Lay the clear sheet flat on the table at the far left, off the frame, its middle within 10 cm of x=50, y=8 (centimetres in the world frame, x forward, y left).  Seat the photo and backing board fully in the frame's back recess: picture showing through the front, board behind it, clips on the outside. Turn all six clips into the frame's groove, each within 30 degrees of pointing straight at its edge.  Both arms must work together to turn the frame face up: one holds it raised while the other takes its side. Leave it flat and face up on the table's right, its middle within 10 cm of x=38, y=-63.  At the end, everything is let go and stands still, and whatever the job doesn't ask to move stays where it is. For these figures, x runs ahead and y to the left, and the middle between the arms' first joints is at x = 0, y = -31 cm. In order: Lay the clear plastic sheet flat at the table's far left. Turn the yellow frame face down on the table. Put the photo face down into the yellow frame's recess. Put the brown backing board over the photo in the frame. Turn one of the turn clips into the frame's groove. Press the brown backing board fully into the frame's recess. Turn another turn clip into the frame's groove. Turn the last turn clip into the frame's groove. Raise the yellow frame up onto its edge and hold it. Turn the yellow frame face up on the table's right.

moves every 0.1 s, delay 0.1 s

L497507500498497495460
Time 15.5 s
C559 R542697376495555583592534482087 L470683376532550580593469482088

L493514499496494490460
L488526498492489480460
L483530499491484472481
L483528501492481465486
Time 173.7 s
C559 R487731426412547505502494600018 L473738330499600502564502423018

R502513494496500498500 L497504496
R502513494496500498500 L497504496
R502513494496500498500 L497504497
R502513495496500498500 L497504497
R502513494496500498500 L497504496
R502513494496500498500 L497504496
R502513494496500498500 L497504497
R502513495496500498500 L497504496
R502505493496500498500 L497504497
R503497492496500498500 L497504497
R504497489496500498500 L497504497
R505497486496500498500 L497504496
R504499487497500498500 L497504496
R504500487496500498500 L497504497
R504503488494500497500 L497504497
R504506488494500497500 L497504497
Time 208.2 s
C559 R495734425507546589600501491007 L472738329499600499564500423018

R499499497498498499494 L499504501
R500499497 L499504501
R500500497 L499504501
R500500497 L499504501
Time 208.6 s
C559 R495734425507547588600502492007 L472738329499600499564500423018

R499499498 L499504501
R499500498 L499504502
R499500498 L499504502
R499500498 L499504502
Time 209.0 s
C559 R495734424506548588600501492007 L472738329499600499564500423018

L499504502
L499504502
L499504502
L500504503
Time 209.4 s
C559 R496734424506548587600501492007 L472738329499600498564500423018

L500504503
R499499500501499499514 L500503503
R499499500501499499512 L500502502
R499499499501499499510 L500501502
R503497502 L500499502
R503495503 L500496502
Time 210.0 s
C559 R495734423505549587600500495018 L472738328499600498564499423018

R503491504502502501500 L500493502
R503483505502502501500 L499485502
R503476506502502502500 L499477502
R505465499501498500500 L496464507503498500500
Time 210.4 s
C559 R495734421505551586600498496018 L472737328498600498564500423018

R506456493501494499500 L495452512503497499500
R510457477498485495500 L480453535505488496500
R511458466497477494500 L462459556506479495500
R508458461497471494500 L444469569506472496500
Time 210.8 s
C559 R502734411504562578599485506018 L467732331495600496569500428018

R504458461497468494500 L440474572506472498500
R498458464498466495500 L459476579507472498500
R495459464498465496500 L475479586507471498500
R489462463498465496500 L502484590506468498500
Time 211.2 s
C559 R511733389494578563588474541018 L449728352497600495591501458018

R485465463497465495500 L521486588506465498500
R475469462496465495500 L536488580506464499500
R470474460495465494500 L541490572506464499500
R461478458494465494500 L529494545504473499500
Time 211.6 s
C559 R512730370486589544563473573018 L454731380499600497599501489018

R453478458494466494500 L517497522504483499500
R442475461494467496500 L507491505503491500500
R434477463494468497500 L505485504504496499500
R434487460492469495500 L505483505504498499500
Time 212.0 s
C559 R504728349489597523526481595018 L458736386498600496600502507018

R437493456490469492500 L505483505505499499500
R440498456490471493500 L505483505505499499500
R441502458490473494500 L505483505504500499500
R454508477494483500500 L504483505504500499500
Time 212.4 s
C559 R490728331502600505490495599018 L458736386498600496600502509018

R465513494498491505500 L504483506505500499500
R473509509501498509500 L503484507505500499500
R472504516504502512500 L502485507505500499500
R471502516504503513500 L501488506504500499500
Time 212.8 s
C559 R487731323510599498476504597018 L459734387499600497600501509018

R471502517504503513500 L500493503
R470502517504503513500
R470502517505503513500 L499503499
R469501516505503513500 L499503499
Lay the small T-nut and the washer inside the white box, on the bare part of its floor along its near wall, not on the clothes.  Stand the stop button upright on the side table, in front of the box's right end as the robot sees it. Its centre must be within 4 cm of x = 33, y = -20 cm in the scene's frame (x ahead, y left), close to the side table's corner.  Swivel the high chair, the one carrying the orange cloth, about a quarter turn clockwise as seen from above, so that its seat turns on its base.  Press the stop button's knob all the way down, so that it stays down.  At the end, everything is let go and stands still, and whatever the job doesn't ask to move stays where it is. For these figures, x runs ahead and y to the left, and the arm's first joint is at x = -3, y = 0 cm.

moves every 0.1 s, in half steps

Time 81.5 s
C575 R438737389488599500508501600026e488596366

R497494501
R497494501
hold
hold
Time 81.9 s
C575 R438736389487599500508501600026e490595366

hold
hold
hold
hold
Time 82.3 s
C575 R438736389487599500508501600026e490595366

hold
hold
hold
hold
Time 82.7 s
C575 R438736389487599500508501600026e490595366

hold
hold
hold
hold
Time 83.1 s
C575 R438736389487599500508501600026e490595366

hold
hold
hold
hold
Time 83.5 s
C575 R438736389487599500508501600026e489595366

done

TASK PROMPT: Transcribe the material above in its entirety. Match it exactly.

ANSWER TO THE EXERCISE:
Lay the clear sheet flat on the table at the far left, off the frame, its middle within 10 cm of x=50, y=8 (centimetres in the world frame, x forward, y left).  Seat the photo and backing board fully in the frame's back recess: picture showing through the front, board behind it, clips on the outside. Turn all six clips into the frame's groove, each within 30 degrees of pointing straight at its edge.  Both arms must work together to turn the frame face up: one holds it raised while the other takes its side. Leave it flat and face up on the table's right, its middle within 10 cm of x=38, y=-63.  At the end, everything is let go and stands still, and whatever the job doesn't ask to move stays where it is. For these figures, x runs ahead and y to the left, and the middle between the arms' first joints is at x = 0, y = -31 cm. In order: Lay the clear plastic sheet flat at the table's far left. Turn the yellow frame face down on the table. Put the photo face down into the yellow frame's recess. Put the brown backing board over the photo in the frame. Turn one of the turn clips into the frame's groove. Press the brown backing board fully into the frame's recess. Turn another turn clip into the frame's groove. Turn the last turn clip into the frame's groove. Raise the yellow frame up onto its edge and hold it. Turn the yellow frame face up on the table's right.

moves every 0.1 s, delay 0.1 s

L497507500498497495460
Time 15.5 s
C559 R542697376495555583592534482087 L470683376532550580593469482088

L493514499496494490460
L488526498492489480460
L483530499491484472481
L483528501492481465486
Time 173.7 s
C559 R487731426412547505502494600018 L473738330499600502564502423018

R502513494496500498500 L497504496
R502513494496500498500 L497504496
R502513494496500498500 L497504497
R502513495496500498500 L497504497
R502513494496500498500 L497504496
R502513494496500498500 L497504496
R502513494496500498500 L497504497
R502513495496500498500 L497504496
R502505493496500498500 L497504497
R503497492496500498500 L497504497
R504497489496500498500 L497504497
R505497486496500498500 L497504496
R504499487497500498500 L497504496
R504500487496500498500 L497504497
R504503488494500497500 L497504497
R504506488494500497500 L497504497
Time 208.2 s
C559 R495734425507546589600501491007 L472738329499600499564500423018

R499499497498498499494 L499504501
R500499497 L499504501
R500500497 L499504501
R500500497 L499504501
Time 208.6 s
C559 R495734425507547588600502492007 L472738329499600499564500423018

R499499498 L499504501
R499500498 L499504502
R499500498 L499504502
R499500498 L499504502
Time 209.0 s
C559 R495734424506548588600501492007 L472738329499600499564500423018

L499504502
L499504502
L499504502
L500504503
Time 209.4 s
C559 R496734424506548587600501492007 L472738329499600498564500423018

L500504503
R499499500501499499514 L500503503
R499499500501499499512 L500502502
R499499499501499499510 L500501502
R503497502 L500499502
R503495503 L500496502
Time 210.0 s
C559 R495734423505549587600500495018 L472738328499600498564499423018

R503491504502502501500 L500493502
R503483505502502501500 L499485502
R503476506502502502500 L499477502
R505465499501498500500 L496464507503498500500
Time 210.4 s
C559 R495734421505551586600498496018 L472737328498600498564500423018

R506456493501494499500 L495452512503497499500
R510457477498485495500 L480453535505488496500
R511458466497477494500 L462459556506479495500
R508458461497471494500 L444469569506472496500
Time 210.8 s
C559 R502734411504562578599485506018 L467732331495600496569500428018

R504458461497468494500 L440474572506472498500
R498458464498466495500 L459476579507472498500
R495459464498465496500 L475479586507471498500
R489462463498465496500 L502484590506468498500
Time 211.2 s
C559 R511733389494578563588474541018 L449728352497600495591501458018

R485465463497465495500 L521486588506465498500
R475469462496465495500 L536488580506464499500
R470474460495465494500 L541490572506464499500
R461478458494465494500 L529494545504473499500
Time 211.6 s
C559 R512730370486589544563473573018 L454731380499600497599501489018

R453478458494466494500 L517497522504483499500
R442475461494467496500 L507491505503491500500
R434477463494468497500 L505485504504496499500
R434487460492469495500 L505483505504498499500
Time 212.0 s
C559 R504728349489597523526481595018 L458736386498600496600502507018

R437493456490469492500 L505483505505499499500
R440498456490471493500 L505483505505499499500
R441502458490473494500 L505483505504500499500
R454508477494483500500 L504483505504500499500
Time 212.4 s
C559 R490728331502600505490495599018 L458736386498600496600502509018

R465513494498491505500 L504483506505500499500
R473509509501498509500 L503484507505500499500
R472504516504502512500 L502485507505500499500
R471502516504503513500 L501488506504500499500
Time 212.8 s
C559 R487731323510599498476504597018 L459734387499600497600501509018

R471502517504503513500 L500493503
R470502517504503513500
R470502517505503513500 L499503499
R469501516505503513500 L499503499
Lay the small T-nut and the washer inside the white box, on the bare part of its floor along its near wall, not on the clothes.  Stand the stop button upright on the side table, in front of the box's right end as the robot sees it. Its centre must be within 4 cm of x = 33, y = -20 cm in the scene's frame (x ahead, y left), close to the side table's corner.  Swivel the high chair, the one carrying the orange cloth, about a quarter turn clockwise as seen from above, so that its seat turns on its base.  Press the stop button's knob all the way down, so that it stays down.  At the end, everything is let go and stands still, and whatever the job doesn't ask to move stays where it is. For these figures, x runs ahead and y to the left, and the arm's first joint is at x = -3, y = 0 cm.

moves every 0.1 s, in half steps

Time 81.5 s
C575 R438737389488599500508501600026e488596366

R497494501
R497494501
hold
hold
Time 81.9 s
C575 R438736389487599500508501600026e490595366

hold
hold
hold
hold
Time 82.3 s
C575 R438736389487599500508501600026e490595366

hold
hold
hold
hold
Time 82.7 s
C575 R438736389487599500508501600026e490595366

hold
hold
hold
hold
Time 83.1 s
C575 R438736389487599500508501600026e490595366

hold
hold
hold
hold
Time 83.5 s
C575 R438736389487599500508501600026e489595366

done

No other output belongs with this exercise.